Figure 1: Adaptive hypertext and information retrieval overview
In a typical information retrieval interaction with our adaptive system, the user first specifies the current context, by selecting her/his user profile among several existing profiles. This user profile information is used to personalized future relevance feedback. It contains information about the user and tasks being performed (e.g., "Nathalie Mathe, astronaut, Hubble repairs, on orbit"). It can be changed by the user at any time.

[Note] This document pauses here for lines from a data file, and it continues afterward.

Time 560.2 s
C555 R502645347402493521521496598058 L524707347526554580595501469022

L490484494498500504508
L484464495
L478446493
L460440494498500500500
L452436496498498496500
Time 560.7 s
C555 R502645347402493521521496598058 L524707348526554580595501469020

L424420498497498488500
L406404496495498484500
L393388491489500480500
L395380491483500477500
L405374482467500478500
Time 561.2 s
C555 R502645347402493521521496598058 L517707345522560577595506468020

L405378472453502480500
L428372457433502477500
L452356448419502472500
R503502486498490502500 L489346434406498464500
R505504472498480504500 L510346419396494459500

The user then executes a query to retrieve a set of references relevant for this query under the current context (e.g., find all references containing the word "Telescope", similar to reference "2.1.4 Solar Array", and with the bookmark "free floating"). Based on previous feedback from the user, the adaptive system retrieves and displays in the Hit List window a ranked list of references that were found relevant for the same or similar queries under the same or similar user profiles (Figure 2 - Hits box). Using the filtering capability at the bottom of the Hit List window (Figure 2), the user can dynamically view various list of references relevant for the same query, but under various set of tasks and/or for different users (1). The system maintains a separate relevance network for each user, as well as a system network which integrates feedback information from all users. This supports knowledge sharing among users, by letting them access tailoring done by others on the same documents. Users can also ignore adaptations and display all existing references at any time (i.e., full list of hypertext links, or full list of search results using non-adapted retrieval).

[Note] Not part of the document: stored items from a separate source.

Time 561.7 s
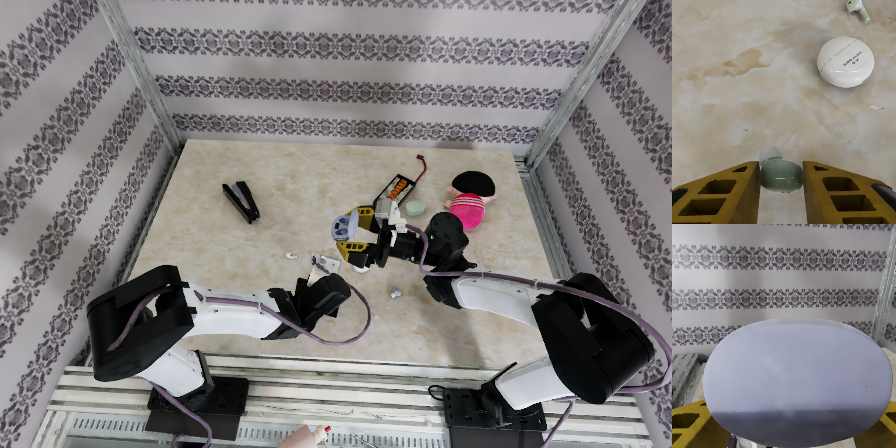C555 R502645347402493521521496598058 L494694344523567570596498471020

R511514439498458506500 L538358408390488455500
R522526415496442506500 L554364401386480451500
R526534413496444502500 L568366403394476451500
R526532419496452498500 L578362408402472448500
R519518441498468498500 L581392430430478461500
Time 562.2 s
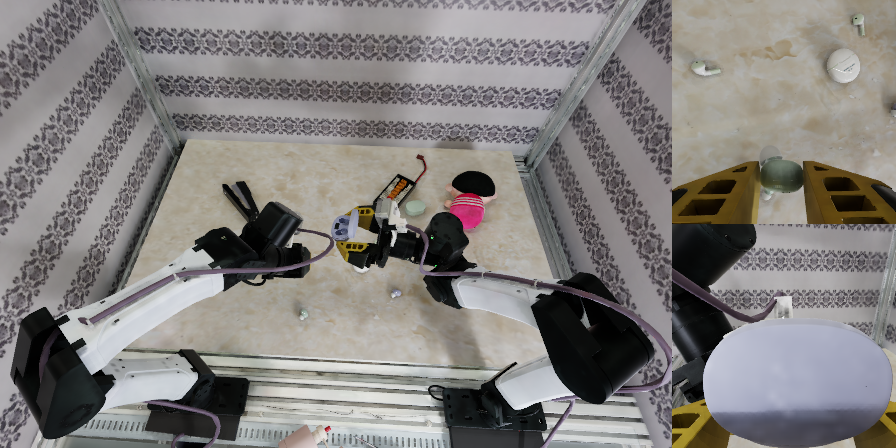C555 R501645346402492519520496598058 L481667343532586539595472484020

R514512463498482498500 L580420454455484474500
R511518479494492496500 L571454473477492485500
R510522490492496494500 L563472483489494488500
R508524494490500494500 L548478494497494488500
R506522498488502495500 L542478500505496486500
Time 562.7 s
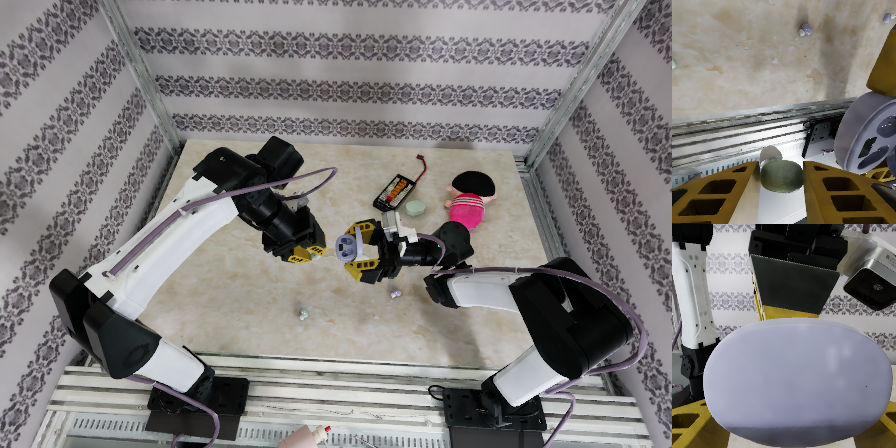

In looking for information relevant to her/his query, the user accesses the content of some of the references retrieved with the network, as well as other references accessed using non-adapted retrieval. When the user finds some reference containing part of the information she/he was looking for, she/he marks it as relevant by giving positive feedback to the system (Figure 2 - "Success" button). Users can customize any reference, and not only these previously retrieved from the network. This prevents the system from narrowing its suggested list of references over time. The adaptive system memorizes in the relevance network that this reference was found relevant under the current user profile, and generalizes this relevance information for future queries.

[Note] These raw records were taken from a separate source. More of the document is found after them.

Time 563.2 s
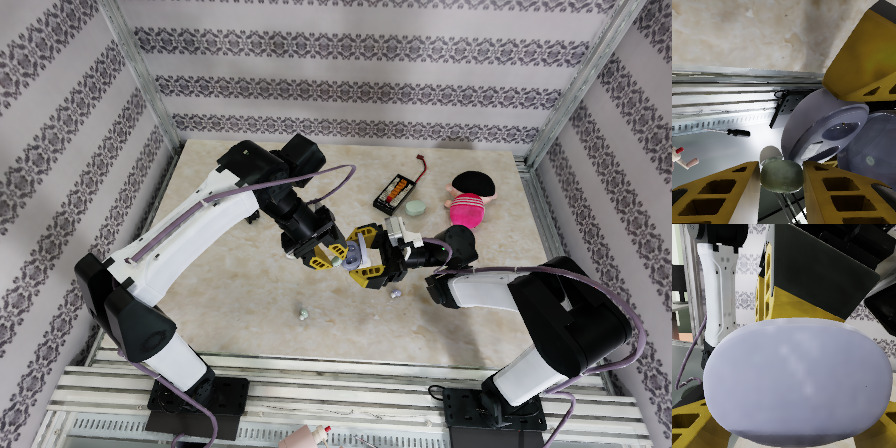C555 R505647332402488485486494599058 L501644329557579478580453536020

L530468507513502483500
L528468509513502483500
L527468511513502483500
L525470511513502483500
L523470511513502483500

A simplified version of this adaptive information retrieval mechanism was implemented within the Computer Integrated Documentation (CID) hypertext system (Boy 1990; Mathe & Boy 1992), and tested with real documentation users (Mathe 1993). Testing results were used to refine user requirements for the new compositional relevance network, which we are now integrating within CID. Moreover we did a qualitative evaluation of the ease of use and acceptance by users of the adaptive mechanism. Users gave relevance feedback each time they found some piece of information they were looking for, in order to mark it for future use. This let them build personalized views of documents over time. The required amount of feedback was minimal (a button click) and didn't disturb their task. Users felt they were the ones teaching the system, as they could choose whether or not to continually augment and refine the intelligence of the adaptive system. In the following section, we describe the structure of the relevance network, its learning method based on user feedback, and its information retrieval method. We finish the section with a discussion of the efficiency and computational cost of the relevance network.
Figure 2: Hit List window displays list of retrieved references
relevant for the selected user profile (at the bottom). Success and
Failure buttons are used to give relevance feedback on an individual
reference.
We describe our approach, called a compositional relevance
network, to model user preferences on contextual information
relevance. The network memorizes information on the relevance of
references based on user feedback for specific queries and profiles.
It also generalizes such information to facilitate future retrievals for
similar queries and profiles. Lastly, the network serves as a user-
oriented contextual filter for adaptive information retrieval.
A relevance network records measures of relevance of output nodes with respect to input nodes. For information retrieval purpose, an output node corresponds to a reference, which can be a document, a chapter, a section, a paragraph, or any marked location within a document. There are two types of input nodes: basic and composite nodes. A basic input node corresponds to a descriptor. A descriptor can be a keyword in the index, a sequence of words in the text, or a user-defined task in a user profile. A descriptor can also be a reference, in order to retrieve other related references (this corresponds to associative hypertext links). A composite input node corresponds to a combination of descriptors representing a complex user query. We generalize the notion of a user query to include keywords, and/or user profile descriptors (as opposed to keywords only, in most retrieval systems). Composites nodes are described in more details in the next section.
Figure 3 shows an example of a simple relevance network with only basic input nodes. Nodes in the top layer represent output nodes. Nodes in the lower layer represent input nodes. A user query is interpreted as an input activation pattern by the relevance network. A boolean activation value of an input node denotes whether the corresponding descriptor is a member of the current query. An activation value on an output node denotes the relevance of the corresponding reference, conditioned by the current user query encoded in the input layer.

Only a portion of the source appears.